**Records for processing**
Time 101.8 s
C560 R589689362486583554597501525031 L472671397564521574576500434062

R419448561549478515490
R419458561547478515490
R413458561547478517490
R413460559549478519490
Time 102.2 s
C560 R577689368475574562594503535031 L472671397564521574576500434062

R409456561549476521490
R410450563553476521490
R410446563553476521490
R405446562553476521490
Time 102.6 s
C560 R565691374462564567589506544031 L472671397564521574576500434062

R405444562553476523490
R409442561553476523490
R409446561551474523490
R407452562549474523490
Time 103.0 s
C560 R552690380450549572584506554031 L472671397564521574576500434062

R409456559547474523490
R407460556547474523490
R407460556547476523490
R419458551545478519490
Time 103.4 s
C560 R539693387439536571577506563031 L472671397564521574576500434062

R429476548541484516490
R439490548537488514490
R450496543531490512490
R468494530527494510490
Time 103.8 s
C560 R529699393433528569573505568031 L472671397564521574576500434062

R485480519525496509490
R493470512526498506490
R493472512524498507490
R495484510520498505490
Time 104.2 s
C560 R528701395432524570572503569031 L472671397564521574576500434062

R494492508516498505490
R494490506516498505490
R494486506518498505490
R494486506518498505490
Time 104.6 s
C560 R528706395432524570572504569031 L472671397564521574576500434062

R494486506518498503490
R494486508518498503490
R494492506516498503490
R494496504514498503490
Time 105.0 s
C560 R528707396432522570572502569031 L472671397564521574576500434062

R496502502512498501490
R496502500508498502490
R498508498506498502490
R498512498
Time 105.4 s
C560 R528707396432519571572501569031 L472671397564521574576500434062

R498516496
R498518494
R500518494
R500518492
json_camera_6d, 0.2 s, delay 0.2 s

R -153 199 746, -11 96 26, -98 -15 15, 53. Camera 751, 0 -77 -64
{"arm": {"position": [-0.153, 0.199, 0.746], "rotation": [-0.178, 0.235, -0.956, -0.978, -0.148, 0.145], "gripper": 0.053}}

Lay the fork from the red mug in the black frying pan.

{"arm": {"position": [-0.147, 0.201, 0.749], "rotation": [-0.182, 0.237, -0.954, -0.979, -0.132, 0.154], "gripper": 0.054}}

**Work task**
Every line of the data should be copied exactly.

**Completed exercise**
Time 101.8 s
C560 R589689362486583554597501525031 L472671397564521574576500434062

R419448561549478515490
R419458561547478515490
R413458561547478517490
R413460559549478519490
Time 102.2 s
C560 R577689368475574562594503535031 L472671397564521574576500434062

R409456561549476521490
R410450563553476521490
R410446563553476521490
R405446562553476521490
Time 102.6 s
C560 R565691374462564567589506544031 L472671397564521574576500434062

R405444562553476523490
R409442561553476523490
R409446561551474523490
R407452562549474523490
Time 103.0 s
C560 R552690380450549572584506554031 L472671397564521574576500434062

R409456559547474523490
R407460556547474523490
R407460556547476523490
R419458551545478519490
Time 103.4 s
C560 R539693387439536571577506563031 L472671397564521574576500434062

R429476548541484516490
R439490548537488514490
R450496543531490512490
R468494530527494510490
Time 103.8 s
C560 R529699393433528569573505568031 L472671397564521574576500434062

R485480519525496509490
R493470512526498506490
R493472512524498507490
R495484510520498505490
Time 104.2 s
C560 R528701395432524570572503569031 L472671397564521574576500434062

R494492508516498505490
R494490506516498505490
R494486506518498505490
R494486506518498505490
Time 104.6 s
C560 R528706395432524570572504569031 L472671397564521574576500434062

R494486506518498503490
R494486508518498503490
R494492506516498503490
R494496504514498503490
Time 105.0 s
C560 R528707396432522570572502569031 L472671397564521574576500434062

R496502502512498501490
R496502500508498502490
R498508498506498502490
R498512498
Time 105.4 s
C560 R528707396432519571572501569031 L472671397564521574576500434062

R498516496
R498518494
R500518494
R500518492
json_camera_6d, 0.2 s, delay 0.2 s

R -153 199 746, -11 96 26, -98 -15 15, 53. Camera 751, 0 -77 -64
{"arm": {"position": [-0.153, 0.199, 0.746], "rotation": [-0.178, 0.235, -0.956, -0.978, -0.148, 0.145], "gripper": 0.053}}

Lay the fork from the red mug in the black frying pan.

{"arm": {"position": [-0.147, 0.201, 0.749], "rotation": [-0.182, 0.237, -0.954, -0.979, -0.132, 0.154], "gripper": 0.054}}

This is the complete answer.